Compositional structure
Multicultural Mathematics
Dr. Rachel Hall

Compositional structure refers to the way patterns are organized within a musical piece.  Arithmetic series and the tihai ending are both compositional structures found in Indian classical music.

Repeats.  The simplest structure consists of repeating the same pattern a number of times.  In abcdrums, if you want to repeat pattern A 12 times, you create pattern A, and then assign A12 to your desired drum, like this:

Exercise 1:  repeats

1.  Snare drum:  A12  (substitute your favorite drum if you want)
A:  dddd dddz
The space in pattern A doesn't change anything--it just makes it easier to check that pattern A is 8 beats long.
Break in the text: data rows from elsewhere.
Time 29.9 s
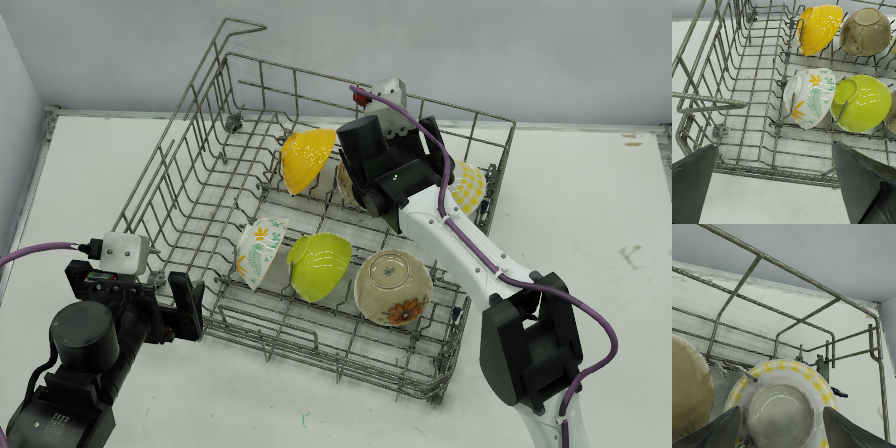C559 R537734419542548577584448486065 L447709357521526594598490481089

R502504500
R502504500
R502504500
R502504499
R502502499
Common forms.  Compositional structure is similar to rhyme scheme in poetry.  A basic structure, found often in Western music, is AABA form.  This means you play pattern A twice, then pattern B, then finally pattern A again.  To get an idea of what AABA form sounds like, try this abcdrums exercise:

Exercise 2:  AABA form

1. Snare drum:  AABA
A:  dddd dddz
B:  dddz dddz
Other forms common in Western music are
AABB,
ABAC (``Mary had a little lamb'' has this structure),
AABC (``The Star Spangled Banner'' has this structure),
AABBCC,
ABBA (``Twinkle, twinkle, little star'' has this structure).
Exercise 3:  ABAC form
1. Snare drum:  ABAC
C:  dzdz dzzz   (leave A and B as above)
Exercise 4:  nested repeats
Parentheses allow you to repeat combinations of patterns.  To repeat a form such as AABA 4 times, you would write (AABA)4.  The total length of (AABA)4 is 4 times the length of AABA.  In the exercises we've been doing, A and B have length 8 beats, so AABA has length 32 beats and (AABA)4 has length 128 beats.

Leaving patterns A, B, and C alone, try the following structures:

• 1.  Snare drum:  (AABA)4
• 1.  Snare drum:  (AB)3 C   What is the total length of this pattern?
• 1.  Snare drum:  ((AB)3 C)4   What is the total length of this pattern?
Mathematically, compositional structure is a little like algebra:  you have variables (A, B, etc.) that can be assigned values (in this case, patterns).

Adding instruments and rests.  There is one rule to remember:  every instrument must be assigned the same number of beats.  This doesn't mean that each instrument has the same number of rests or hits--just the same total number of beats.  Using the 8-beat patterns A, B, and C, and rests indicated by z (for 8 beats rest, type z8), the following is a legitimate composition:

1.  Low Woodblock:   A  z8 B  z8
2.  High Woodblock:  z8 A  z8 C
Exercise 5:  Try this on abcdrums.

However, the following is not a legitimate composition, because the number of beats in part 1 is 24, but there are 32 beats in part 2.

1.  Low Woodblock:   A  z8 B
2.  High Woodblock:  z8 A  z8 C
This form (i.e. when one instrument ``answers'' another) is called call-and-response.

Delaying the entry of one instrument.  Sometimes you don't want every instrument to start at once!  To do this, you must assign rests to some instruments at the beginning of the piece:

Exercise 6:  Delayed entry

1.  Low Woodblock:  (A  z8 B  z8)4
2.  High Woodblock: (z8 A  z8 C )4
3.  Bass Drum:      z32  (DDDC)3
4.  High Bongo:     z32  (EEEC)3
Pattern D:  dzzz dzdz
Pattern E:  zddd zdzd
Patterns D and E are called complementary--whenever D has a hit, E has a rest, and vice-versa.